Nícolas se sente assustado com esses números, não só por saber que é o país que mais mata, mas pela perspectiva de vida. “Todo dia se lê uma matéria sobre alguma pessoa trans que foi assassinada. A gente acaba ficando com medo, mas tem sempre que manter a cabeça erguida e continuar lutando. Sem luta não tem mudança”. Noah sente tanto com medo quanto indignação. “É difícil porque não existem campanhas de conscientização nas escolas e em nenhum meio de comunicação. Pessoas trans são sempre representadas de forma negativa ou cômica. Todo o esforço que o movimento trans tem em informar e em punir pessoas transfóbicas é substituído por atos preconceituosos”.
Clarice Almeida, 23, se sente “assustada e indignada”. Cecília acha péssimo. “Você consegue se imaginar saindo de casa sem saber se vai voltar?”, questiona. Já Alice conta que quando descobriu o ranking de assassinatos ficou em pânico por dois meses e não conseguia sair de casa sozinha. “Depois, comecei a pensar e cheguei à conclusão de que deveria enfrentar meu medo. Afinal, acordar sendo trans no país que mais mata travestis e transexuais do mundo é uma vitória”.

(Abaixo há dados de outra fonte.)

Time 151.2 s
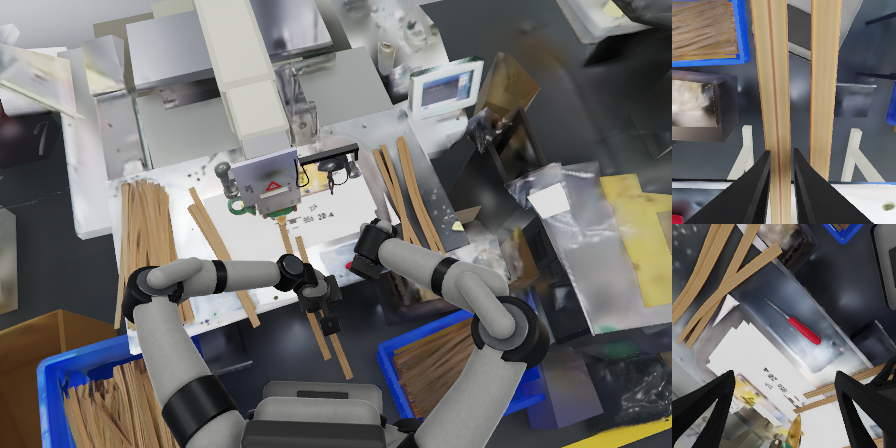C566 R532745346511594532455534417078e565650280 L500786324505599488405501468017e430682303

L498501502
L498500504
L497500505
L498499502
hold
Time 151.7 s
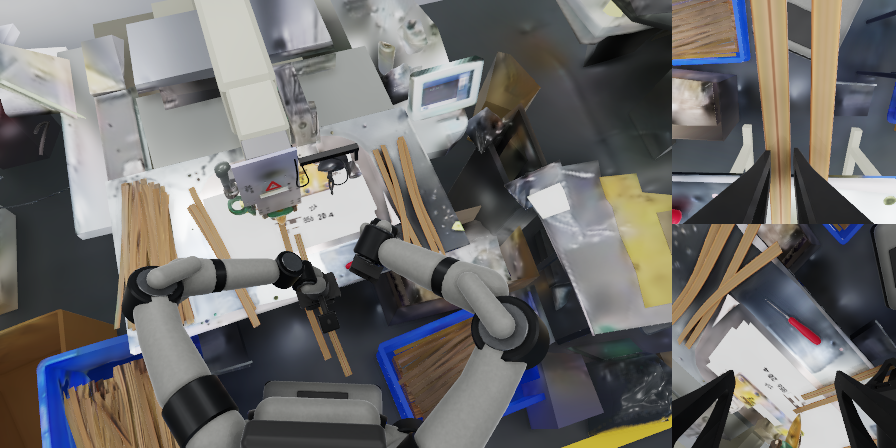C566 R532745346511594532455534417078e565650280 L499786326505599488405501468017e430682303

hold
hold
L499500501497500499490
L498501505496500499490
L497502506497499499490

“Após tanta coisa, hoje me sinto livre, mais feliz e até mais saudável”, alega Nícolas. Orgulho, felicidade, liberdade, realização são palavras que passaram a fazer parte da vida dessas pessoas. “Sou orgulhosa da mulher que me tornei. É importante saber que todas as formas de amor são maravilhosas, todas as expressões de gênero são incríveis e que todas as formas de ser são lindas”, afirma Alice. “Sou muito mais a atriz da minha peça do que era antes. Eu era mais uma marionete vivendo sob os moldes da minha família, e hoje consigo trilhar o meu caminho em busca da minha felicidade”, finaliza Clarice.